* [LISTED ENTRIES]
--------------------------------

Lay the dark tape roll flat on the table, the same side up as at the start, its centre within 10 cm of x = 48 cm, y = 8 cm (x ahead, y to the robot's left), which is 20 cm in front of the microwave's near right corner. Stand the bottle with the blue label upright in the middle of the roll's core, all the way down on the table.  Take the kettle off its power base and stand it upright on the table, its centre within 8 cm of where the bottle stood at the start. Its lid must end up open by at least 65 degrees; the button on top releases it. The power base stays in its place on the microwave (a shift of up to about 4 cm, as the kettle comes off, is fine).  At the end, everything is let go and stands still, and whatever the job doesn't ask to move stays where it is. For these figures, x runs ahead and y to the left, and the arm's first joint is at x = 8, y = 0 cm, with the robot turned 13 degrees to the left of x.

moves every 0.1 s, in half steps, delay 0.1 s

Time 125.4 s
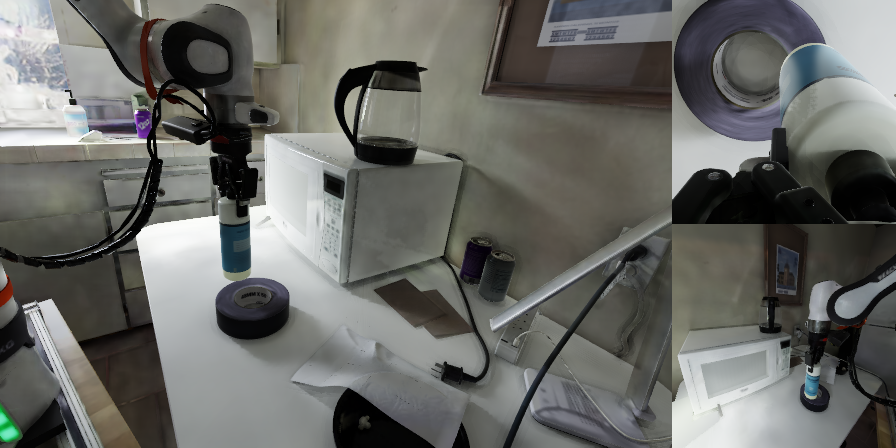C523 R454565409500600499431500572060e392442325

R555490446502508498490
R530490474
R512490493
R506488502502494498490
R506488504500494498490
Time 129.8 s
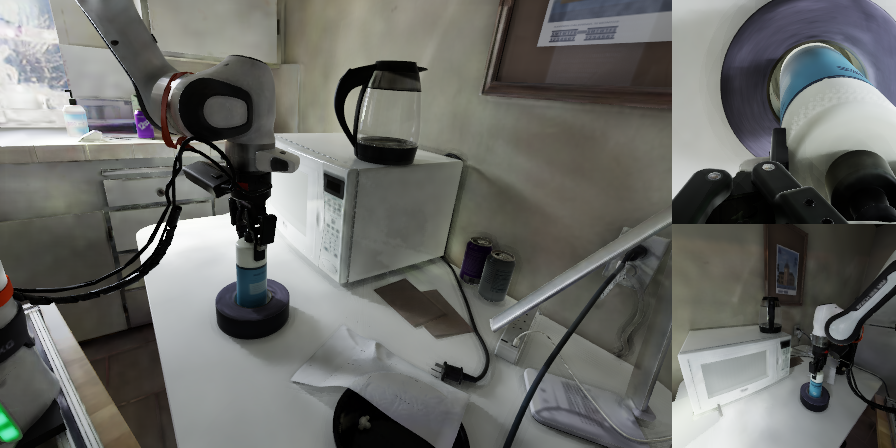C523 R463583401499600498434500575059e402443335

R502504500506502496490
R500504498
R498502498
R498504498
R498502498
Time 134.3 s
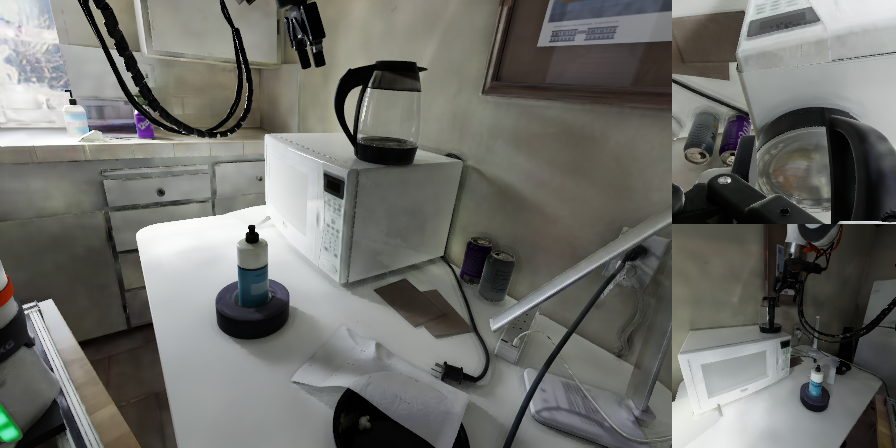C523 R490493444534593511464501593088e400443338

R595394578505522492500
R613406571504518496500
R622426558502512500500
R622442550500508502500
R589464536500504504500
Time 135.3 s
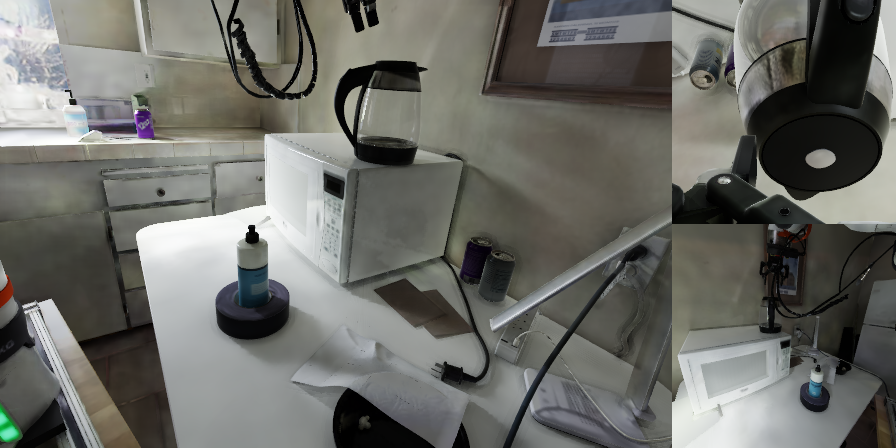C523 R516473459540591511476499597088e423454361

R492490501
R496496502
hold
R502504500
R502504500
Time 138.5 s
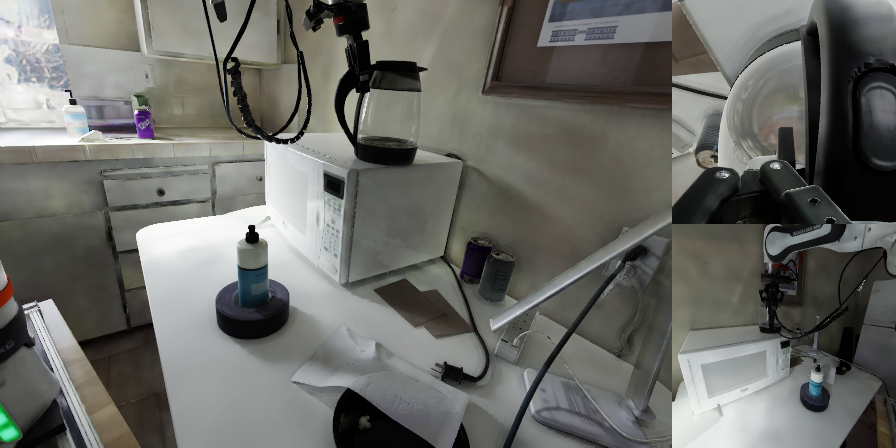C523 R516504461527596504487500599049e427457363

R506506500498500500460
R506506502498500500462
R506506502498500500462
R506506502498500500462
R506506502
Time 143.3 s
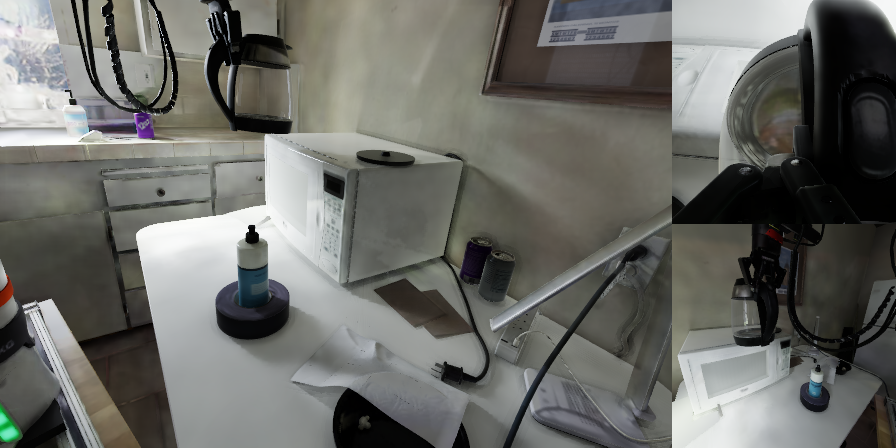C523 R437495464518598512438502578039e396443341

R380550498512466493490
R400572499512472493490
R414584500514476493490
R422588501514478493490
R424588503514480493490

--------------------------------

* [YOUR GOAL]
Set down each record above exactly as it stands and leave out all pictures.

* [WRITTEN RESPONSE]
Lay the dark tape roll flat on the table, the same side up as at the start, its centre within 10 cm of x = 48 cm, y = 8 cm (x ahead, y to the robot's left), which is 20 cm in front of the microwave's near right corner. Stand the bottle with the blue label upright in the middle of the roll's core, all the way down on the table.  Take the kettle off its power base and stand it upright on the table, its centre within 8 cm of where the bottle stood at the start. Its lid must end up open by at least 65 degrees; the button on top releases it. The power base stays in its place on the microwave (a shift of up to about 4 cm, as the kettle comes off, is fine).  At the end, everything is let go and stands still, and whatever the job doesn't ask to move stays where it is. For these figures, x runs ahead and y to the left, and the arm's first joint is at x = 8, y = 0 cm, with the robot turned 13 degrees to the left of x.

moves every 0.1 s, in half steps, delay 0.1 s

Time 125.4 s
C523 R454565409500600499431500572060e392442325

R555490446502508498490
R530490474
R512490493
R506488502502494498490
R506488504500494498490
Time 129.8 s
C523 R463583401499600498434500575059e402443335

R502504500506502496490
R500504498
R498502498
R498504498
R498502498
Time 134.3 s
C523 R490493444534593511464501593088e400443338

R595394578505522492500
R613406571504518496500
R622426558502512500500
R622442550500508502500
R589464536500504504500
Time 135.3 s
C523 R516473459540591511476499597088e423454361

R492490501
R496496502
hold
R502504500
R502504500
Time 138.5 s
C523 R516504461527596504487500599049e427457363

R506506500498500500460
R506506502498500500462
R506506502498500500462
R506506502498500500462
R506506502
Time 143.3 s
C523 R437495464518598512438502578039e396443341

R380550498512466493490
R400572499512472493490
R414584500514476493490
R422588501514478493490
R424588503514480493490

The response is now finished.